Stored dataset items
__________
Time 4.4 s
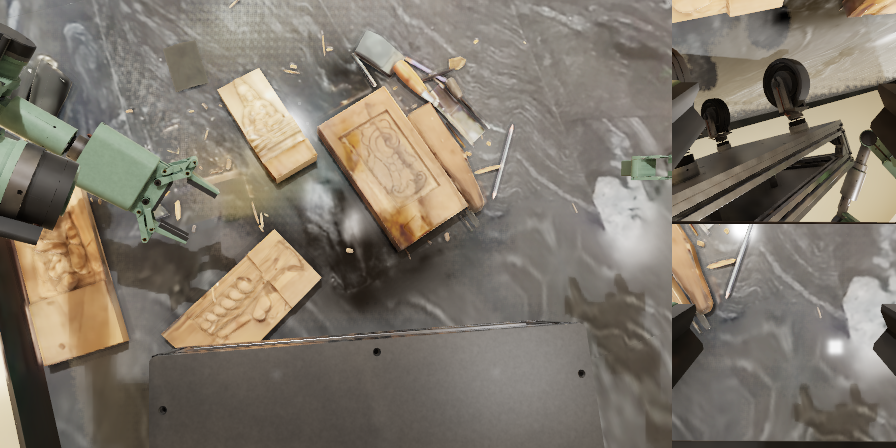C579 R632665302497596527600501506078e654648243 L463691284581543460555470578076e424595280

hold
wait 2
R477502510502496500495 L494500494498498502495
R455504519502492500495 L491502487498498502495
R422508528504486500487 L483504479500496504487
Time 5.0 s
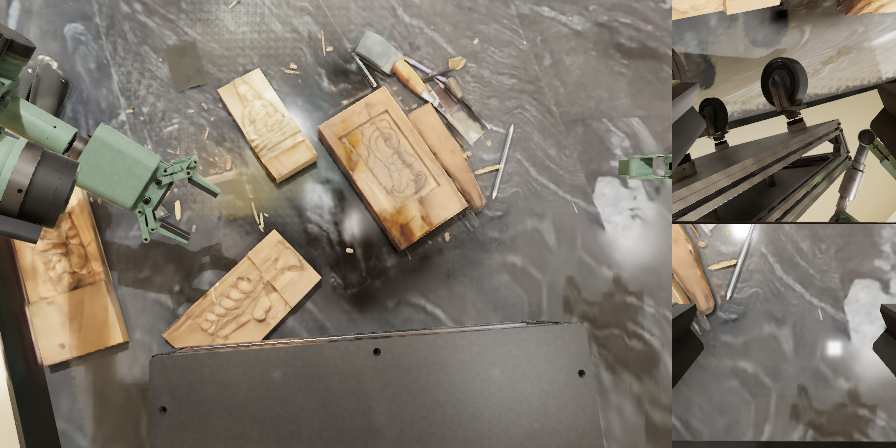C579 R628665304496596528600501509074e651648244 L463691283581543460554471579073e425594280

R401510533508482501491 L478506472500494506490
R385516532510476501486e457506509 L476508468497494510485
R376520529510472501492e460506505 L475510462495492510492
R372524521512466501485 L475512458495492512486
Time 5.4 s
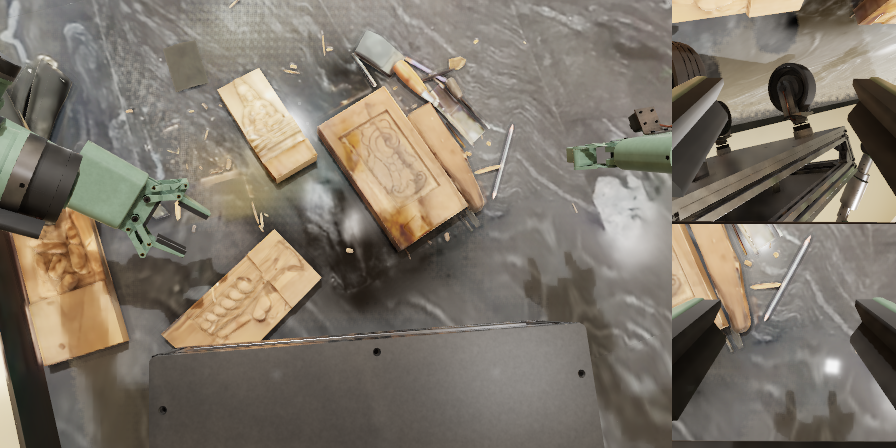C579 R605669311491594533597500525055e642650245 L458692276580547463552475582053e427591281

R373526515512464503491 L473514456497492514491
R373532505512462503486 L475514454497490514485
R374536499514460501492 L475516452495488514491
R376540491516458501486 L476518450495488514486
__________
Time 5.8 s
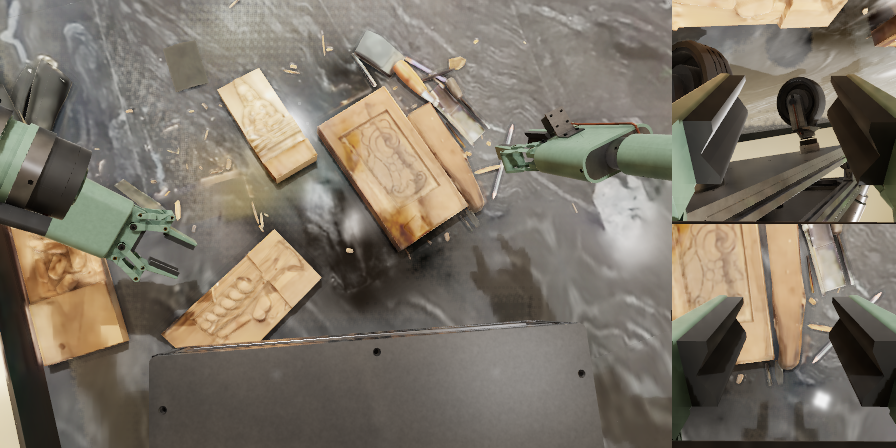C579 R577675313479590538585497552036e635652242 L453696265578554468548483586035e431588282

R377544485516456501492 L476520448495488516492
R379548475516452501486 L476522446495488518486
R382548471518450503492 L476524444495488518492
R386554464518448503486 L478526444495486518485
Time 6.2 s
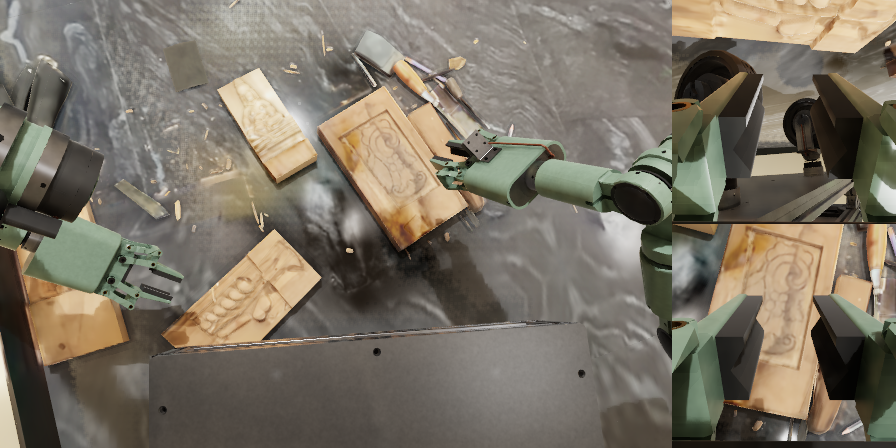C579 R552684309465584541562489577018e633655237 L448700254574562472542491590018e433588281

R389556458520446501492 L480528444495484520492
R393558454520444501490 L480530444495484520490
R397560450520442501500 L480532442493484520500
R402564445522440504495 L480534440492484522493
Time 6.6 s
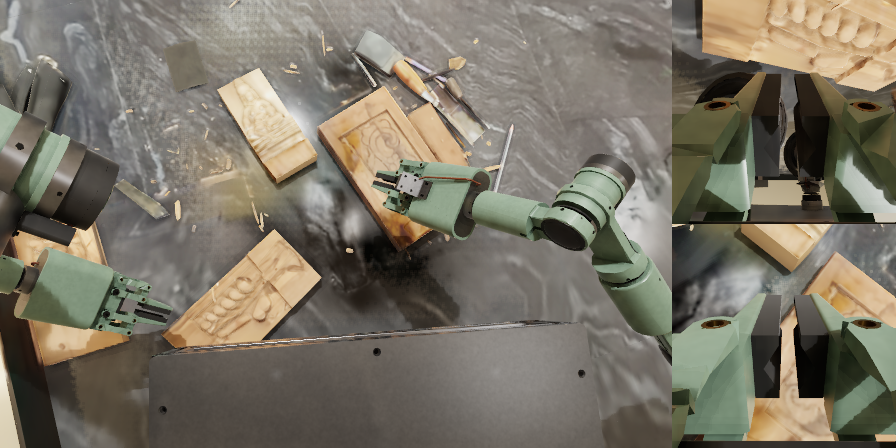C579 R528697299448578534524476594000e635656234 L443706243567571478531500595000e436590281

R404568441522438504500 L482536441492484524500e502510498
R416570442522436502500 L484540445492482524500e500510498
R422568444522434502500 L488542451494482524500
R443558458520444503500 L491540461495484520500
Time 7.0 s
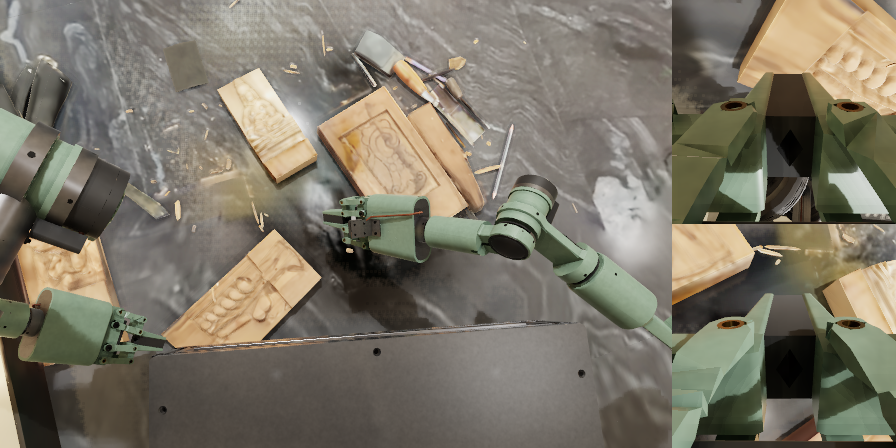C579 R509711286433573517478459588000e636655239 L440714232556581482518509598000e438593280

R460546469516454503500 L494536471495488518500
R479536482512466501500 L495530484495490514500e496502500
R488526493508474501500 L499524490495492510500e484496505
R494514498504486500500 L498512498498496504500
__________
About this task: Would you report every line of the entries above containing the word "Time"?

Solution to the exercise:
Time 4.4 s
Time 5.0 s
Time 5.4 s
Time 5.8 s
Time 6.2 s
Time 6.6 s
Time 7.0 s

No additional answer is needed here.